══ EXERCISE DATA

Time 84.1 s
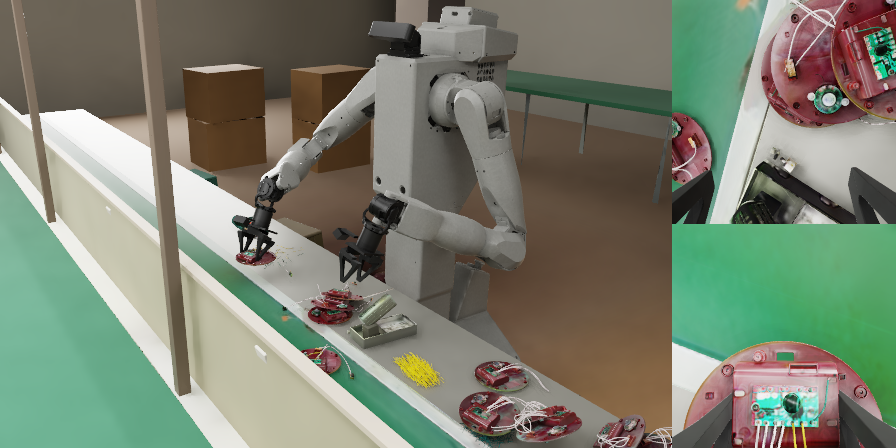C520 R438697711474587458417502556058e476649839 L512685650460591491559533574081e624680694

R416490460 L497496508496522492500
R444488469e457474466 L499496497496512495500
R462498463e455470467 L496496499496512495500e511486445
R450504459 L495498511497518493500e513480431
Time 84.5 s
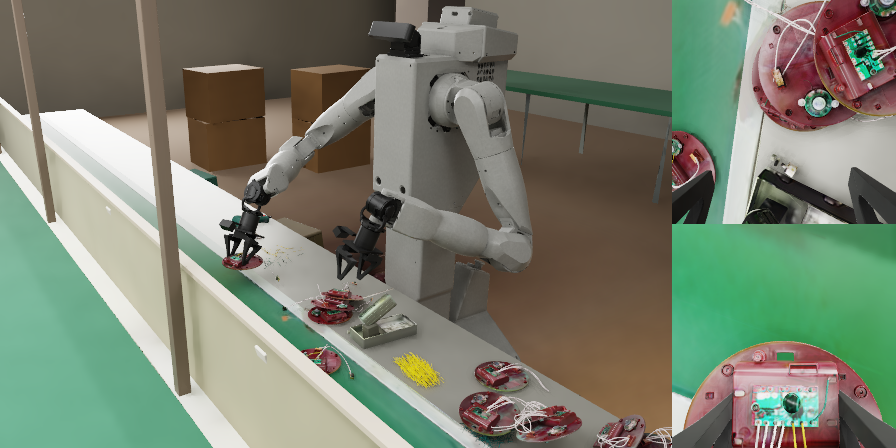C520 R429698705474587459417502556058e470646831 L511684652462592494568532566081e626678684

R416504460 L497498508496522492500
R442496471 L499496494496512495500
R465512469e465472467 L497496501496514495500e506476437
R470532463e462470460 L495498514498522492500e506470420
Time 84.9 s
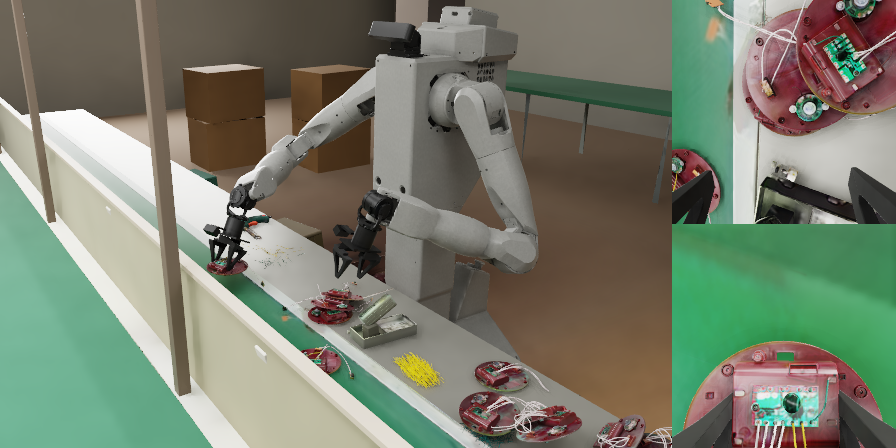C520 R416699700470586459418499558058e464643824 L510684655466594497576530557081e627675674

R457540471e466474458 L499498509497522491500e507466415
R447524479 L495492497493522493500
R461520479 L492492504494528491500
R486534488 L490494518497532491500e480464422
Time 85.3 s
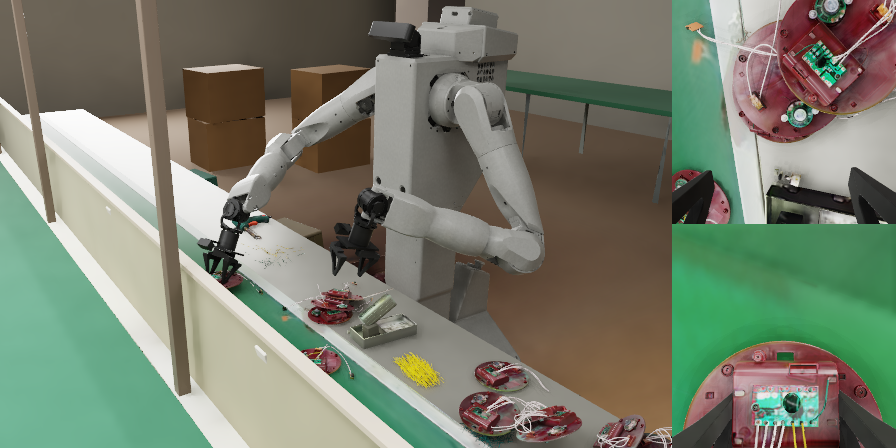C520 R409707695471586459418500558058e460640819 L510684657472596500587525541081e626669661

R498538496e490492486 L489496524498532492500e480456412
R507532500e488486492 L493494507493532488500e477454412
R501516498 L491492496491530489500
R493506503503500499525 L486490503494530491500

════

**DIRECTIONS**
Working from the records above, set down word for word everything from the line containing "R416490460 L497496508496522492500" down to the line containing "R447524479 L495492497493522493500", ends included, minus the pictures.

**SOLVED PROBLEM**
R416490460 L497496508496522492500
R444488469e457474466 L499496497496512495500
R462498463e455470467 L496496499496512495500e511486445
R450504459 L495498511497518493500e513480431
Time 84.5 s
C520 R429698705474587459417502556058e470646831 L511684652462592494568532566081e626678684

R416504460 L497498508496522492500
R442496471 L499496494496512495500
R465512469e465472467 L497496501496514495500e506476437
R470532463e462470460 L495498514498522492500e506470420
Time 84.9 s
C520 R416699700470586459418499558058e464643824 L510684655466594497576530557081e627675674

R457540471e466474458 L499498509497522491500e507466415
R447524479 L495492497493522493500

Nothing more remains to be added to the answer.